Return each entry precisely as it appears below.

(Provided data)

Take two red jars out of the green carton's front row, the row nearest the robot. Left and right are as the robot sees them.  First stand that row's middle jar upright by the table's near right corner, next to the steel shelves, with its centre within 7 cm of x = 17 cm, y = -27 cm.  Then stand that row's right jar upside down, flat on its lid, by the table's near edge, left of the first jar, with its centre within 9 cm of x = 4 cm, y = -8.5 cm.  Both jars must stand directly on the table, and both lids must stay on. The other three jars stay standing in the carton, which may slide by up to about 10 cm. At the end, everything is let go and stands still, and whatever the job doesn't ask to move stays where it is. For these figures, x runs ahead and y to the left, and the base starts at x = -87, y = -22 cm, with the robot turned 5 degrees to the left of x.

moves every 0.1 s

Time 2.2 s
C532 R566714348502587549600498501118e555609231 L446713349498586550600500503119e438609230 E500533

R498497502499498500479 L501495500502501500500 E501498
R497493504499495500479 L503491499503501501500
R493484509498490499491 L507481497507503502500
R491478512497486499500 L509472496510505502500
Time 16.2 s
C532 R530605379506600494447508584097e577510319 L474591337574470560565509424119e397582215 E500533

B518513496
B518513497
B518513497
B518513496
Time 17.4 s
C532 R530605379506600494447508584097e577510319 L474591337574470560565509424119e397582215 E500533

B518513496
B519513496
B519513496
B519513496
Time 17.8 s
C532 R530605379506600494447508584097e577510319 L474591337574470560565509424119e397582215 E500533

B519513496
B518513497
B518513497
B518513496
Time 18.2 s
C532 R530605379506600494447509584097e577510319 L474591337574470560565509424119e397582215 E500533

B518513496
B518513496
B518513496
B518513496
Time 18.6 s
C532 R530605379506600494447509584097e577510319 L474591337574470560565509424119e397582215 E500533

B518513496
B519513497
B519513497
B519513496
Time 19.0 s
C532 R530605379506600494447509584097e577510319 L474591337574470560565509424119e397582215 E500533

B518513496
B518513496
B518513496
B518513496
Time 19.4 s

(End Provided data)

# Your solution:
Take two red jars out of the green carton's front row, the row nearest the robot. Left and right are as the robot sees them.  First stand that row's middle jar upright by the table's near right corner, next to the steel shelves, with its centre within 7 cm of x = 17 cm, y = -27 cm.  Then stand that row's right jar upside down, flat on its lid, by the table's near edge, left of the first jar, with its centre within 9 cm of x = 4 cm, y = -8.5 cm.  Both jars must stand directly on the table, and both lids must stay on. The other three jars stay standing in the carton, which may slide by up to about 10 cm. At the end, everything is let go and stands still, and whatever the job doesn't ask to move stays where it is. For these figures, x runs ahead and y to the left, and the base starts at x = -87, y = -22 cm, with the robot turned 5 degrees to the left of x.

moves every 0.1 s

Time 2.2 s
C532 R566714348502587549600498501118e555609231 L446713349498586550600500503119e438609230 E500533

R498497502499498500479 L501495500502501500500 E501498
R497493504499495500479 L503491499503501501500
R493484509498490499491 L507481497507503502500
R491478512497486499500 L509472496510505502500
Time 16.2 s
C532 R530605379506600494447508584097e577510319 L474591337574470560565509424119e397582215 E500533

B518513496
B518513497
B518513497
B518513496
Time 17.4 s
C532 R530605379506600494447508584097e577510319 L474591337574470560565509424119e397582215 E500533

B518513496
B519513496
B519513496
B519513496
Time 17.8 s
C532 R530605379506600494447508584097e577510319 L474591337574470560565509424119e397582215 E500533

B519513496
B518513497
B518513497
B518513496
Time 18.2 s
C532 R530605379506600494447509584097e577510319 L474591337574470560565509424119e397582215 E500533

B518513496
B518513496
B518513496
B518513496
Time 18.6 s
C532 R530605379506600494447509584097e577510319 L474591337574470560565509424119e397582215 E500533

B518513496
B519513497
B519513497
B519513496
Time 19.0 s
C532 R530605379506600494447509584097e577510319 L474591337574470560565509424119e397582215 E500533

B518513496
B518513496
B518513496
B518513496
Time 19.4 s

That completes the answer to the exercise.